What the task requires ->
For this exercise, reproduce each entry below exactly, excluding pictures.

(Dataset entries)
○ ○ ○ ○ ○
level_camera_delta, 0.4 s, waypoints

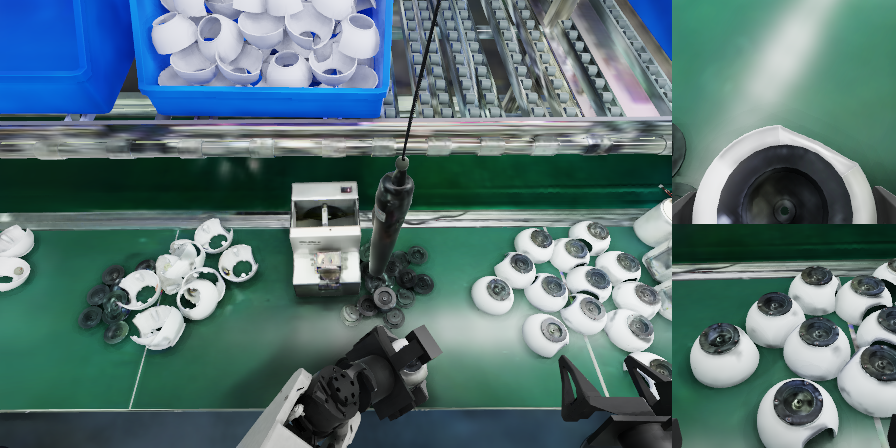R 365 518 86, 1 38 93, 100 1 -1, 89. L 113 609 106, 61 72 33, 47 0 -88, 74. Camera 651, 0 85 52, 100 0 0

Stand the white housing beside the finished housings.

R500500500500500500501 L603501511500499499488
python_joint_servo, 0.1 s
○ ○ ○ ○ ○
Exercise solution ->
level_camera_delta, 0.4 s, waypoints

R 365 518 86, 1 38 93, 100 1 -1, 89. L 113 609 106, 61 72 33, 47 0 -88, 74. Camera 651, 0 85 52, 100 0 0

Stand the white housing beside the finished housings.

R500500500500500500501 L603501511500499499488
python_joint_servo, 0.1 s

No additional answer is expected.